In the back alley behind the popular Kings Cross nightspot World Bar you can be taken back in time to the 1970s, when the World Bar was called The Nevada and it was Sydney’s most infamous brothel. This is Hidden Sydney, a four-storey-high immersive cabaret.
You’re dropped into the heart of old Kings Cross, teeming with sex, drugs, and booze. The show, as it unspools, offers a look at the city before it was ‘cleaned up’, and within that becomes a commentary on what it’s like to be an outsider and find your home in the fringes of society. Contrast with the current climate of increasing debate about marriage equality, which has already resulted in incredibly hateful portrayals of LGBTQI people, there might not be a more pertinent story in Sydney today as it tears off its remaining, fraying fringes.
In smallish groups you climb through the hotel, watching one of the iconic Les Girls preparing backstage for a show, and bearing witness to the scandals of mob bosses and corrupt detectives, before becoming entranced by the sex magic of the notorious Rosie the Witch and finally serenaded with jazz music at the Chevron Silver Spade, which played host in its day to local and international performers of great renown.
The journey from room to room, with extravagant design by Hugh O’Connor that is well-complimented by Matt Marshal’s indulgent lighting, bolsters the authenticity of this entertaining foray into the history of the Cross. It’s a living museum set to music.
Written collaboratively by Trevor Ashley, Ray Badran, Nikki Britton and Benito di Fonzo, the script cleverly intertwines various infamous historical figures and accounts while remaining entertaining. A clearer and more focused narrative would have prevented some of those stories from getting lost in the experience, because there’s plenty of rich content to explore underneath the location changes and messy transitions, but the show stays firmly on its scattered surface. Still, the incredible cast creates something captivating and informative from the script.
Under the direction of Lucas Jervies, these iconic Cross characters from across time come to vibrant life and draw the audience into their worlds. They represent an array of eccentric and disparate personalities who have found belonging in a small strip of inner society, the only space they feel at home.
Ben Gerrard is charming in his eccentricities and equally haunting as a Les Girls performer. He is full of pain and longing even as he invites the audience into his dressing room with self-deprecating humour and upbeat revelry. Gerrard never lets us forgets what’s behind the brave, bubbly face: the world that has squeezed his realm of hope and acceptance into a small back alley and a small stage.
Virginia Gay is Bea Miles, bohemian rebel. She embraces Miles’ peculiar patter and reciting of Shakespeare with great comedy and warmth. Despite the laughs she still makes a clear argument for the life of the Cross and the fun and freedom at the heart of its nightlife. As she shouts her plea for the collective mass to do something fun over the balcony, with the noises of 2016 Sydney rising up from below, she passes around a bottle of wine to share.

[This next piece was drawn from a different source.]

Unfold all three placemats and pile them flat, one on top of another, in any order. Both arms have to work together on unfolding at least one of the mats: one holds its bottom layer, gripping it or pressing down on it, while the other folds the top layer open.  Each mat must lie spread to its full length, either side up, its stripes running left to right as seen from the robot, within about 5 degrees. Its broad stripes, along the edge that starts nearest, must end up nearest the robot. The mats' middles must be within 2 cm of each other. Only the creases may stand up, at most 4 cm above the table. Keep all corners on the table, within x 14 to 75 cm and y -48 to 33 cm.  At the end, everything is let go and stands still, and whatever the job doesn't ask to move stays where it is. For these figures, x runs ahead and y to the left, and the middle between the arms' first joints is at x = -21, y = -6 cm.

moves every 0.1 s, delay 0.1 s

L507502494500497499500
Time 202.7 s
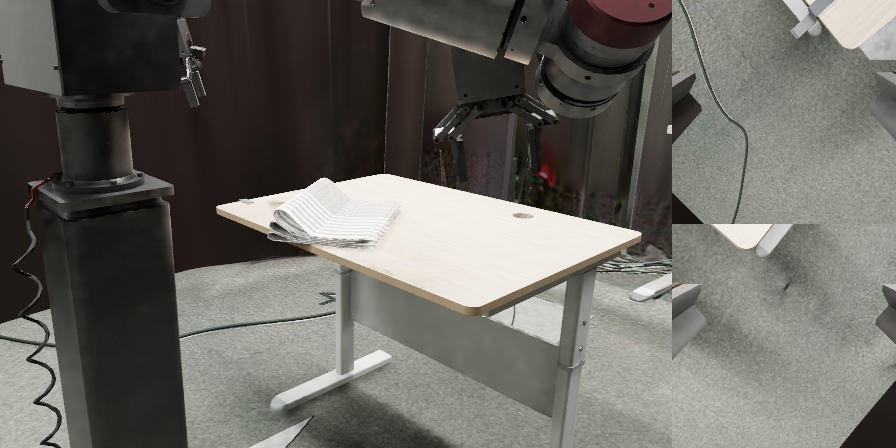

She is a poignant embodiment of the joy of community and freedom that can often get lost in a fast paced, relentless city.
In the concluding scene in the Silver Spade, Rob Mills croons a jazzy tune, suave as ever, ending the night on a high.
This is an entertaining and unusual experience that is enjoyable and educational – these were real people and the stories are based on real-life events. But more than that, it presents a plea for keeping Sydney’s nightlife alive, and is a powerful reminder that the spaces the city keeps shutting down are often sanctuaries for those who feel like they don’t belong anywhere else.
In the opening scene, Ben Gerrard’s prepping Les Girls character joins Brenden Lovvett on his guitar as they sing a song, composed by Ben Fink, with lyrics from Kenneth Slessor’s poem ‘William Street’.
This song sets the tone for the rest of the show, and as you leave the Silver Spade and head back to 2016 it’s hard not to be reminded of its refrain. It’s a message of comfort for those who feel out of place, and particularly relevant in a climate of bigoted attitudes towards the LGBTQI community. It’s a mantra to hold onto: “you find this ugly, I find it lovely”.